In one swift, sickening turn, The Good Place gains several shades of complexity, and they color the second season of the show in ways that were unforeseeable a year ago. (NBC sent the first four episodes to critics ahead of the premiere; they’re pretty great—the third has an impressive amont of fun with the new status quo.) They’ve also renewed my appreciation for the times when the settings of Parks And Recreation and Brooklyn Nine-Nine look a little less like little slices of The Good Place on earth. Parks And Rec indulged a certain amount of wish-fulfillment in its later years—forecasting an enshrinement of its progressive values that, sadly, didn’t come to pass—but the show introduced plenty of truth-benders, bullies, and sadists to challenge Leslie’s faith in governance and community. The community occasionally filled all three roles simultaneously, in the form of the roving comment section that attended public meetings and visited city hall to loudly petition for time-capsule inclusions, tax exemptions, and permits for “missing bird” fliers. (“There’s no time! He can fly!”)

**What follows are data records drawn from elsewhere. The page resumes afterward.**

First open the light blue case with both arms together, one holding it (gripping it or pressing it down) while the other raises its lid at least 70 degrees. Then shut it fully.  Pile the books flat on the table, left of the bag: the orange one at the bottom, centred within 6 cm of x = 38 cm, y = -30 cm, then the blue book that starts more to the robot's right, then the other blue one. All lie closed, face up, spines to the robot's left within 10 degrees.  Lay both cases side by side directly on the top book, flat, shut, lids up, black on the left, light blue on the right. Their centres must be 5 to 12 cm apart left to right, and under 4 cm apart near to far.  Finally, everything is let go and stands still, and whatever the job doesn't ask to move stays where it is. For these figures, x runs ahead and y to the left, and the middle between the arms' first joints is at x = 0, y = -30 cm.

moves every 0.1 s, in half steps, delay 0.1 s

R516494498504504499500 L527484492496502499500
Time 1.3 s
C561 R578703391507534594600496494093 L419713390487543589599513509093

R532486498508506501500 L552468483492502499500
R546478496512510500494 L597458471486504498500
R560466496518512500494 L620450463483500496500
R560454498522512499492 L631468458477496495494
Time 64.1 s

A few months after “Michael’s Gambit,” Brooklyn Nine-Nine took its own risk, puncturing its rosy view of the NYPD with an episode concerning racial profiling. In “Moo Moo,” Detective Sergeant Terry Jeffords (Terry Crews) searches his neighborhood streets for his daughter’s lost blanket, only to be stopped-and-frisked by a white patrolman. Like The Good Place and its finale, “Moo Moo” uses what we take for granted about Brooklyn Nine-Nine and reverses it to make an emotionally effective point: Just because the main characters on the show are good cops, it doesn’t mean everyone they work alongside is. This kicks off a complicated dialogue between Terry and his commanding officer, Captain Raymond Holt (Andre Braugher); Holt tells Terry not to file a report on the incident, Terry presses Holt on why. The scene that ensues deftly juggles the depth with which the performers have gotten to know their characters, the personal histories the show has woven for them, the fact that Brooklyn’s two highest ranking officers are played by actors who are black, and several variations on the word “besmirched.” It’s stunning work all around.

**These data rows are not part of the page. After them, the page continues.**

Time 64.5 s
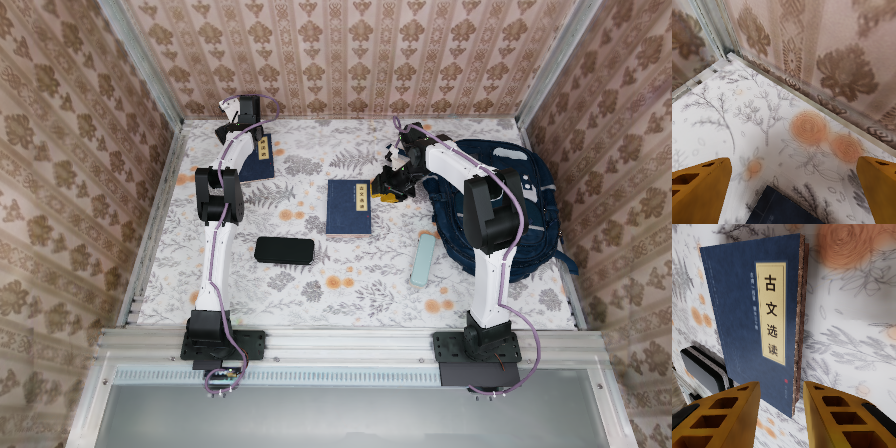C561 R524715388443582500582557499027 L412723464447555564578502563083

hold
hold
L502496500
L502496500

“We didn’t want it to feel like a completely different, special episode,” Dan Goor later told Uproxx’s Alan Sepinwall. That said, “Moo Moo” has an impact because of the ways it doesn’t resemble the average Brooklyn Nine-Nine. The officer who harasses Terry upsets the balance of the show’s idealized world; “Moo Moo” draws a great deal of drama (and a little bit of humor) out of the characters attempt to restore that balance. It’s something they can’t fully restore, but the episode still ends on a note of celebration and poignancy between Crews and Braugher.

The good places in the Michael Schur catalogue aren’t impenetrable fortresses, and the shows that are set there aren’t guaranteed escapes from the demons, the cranks, or the racist cops that populate our world. But even at the bottom of the deepest, darkest pit, there’s bound to be sincerity, emotion, and honesty. For viewers living in a world that looks increasingly like The Bad Place, that counts for a lot.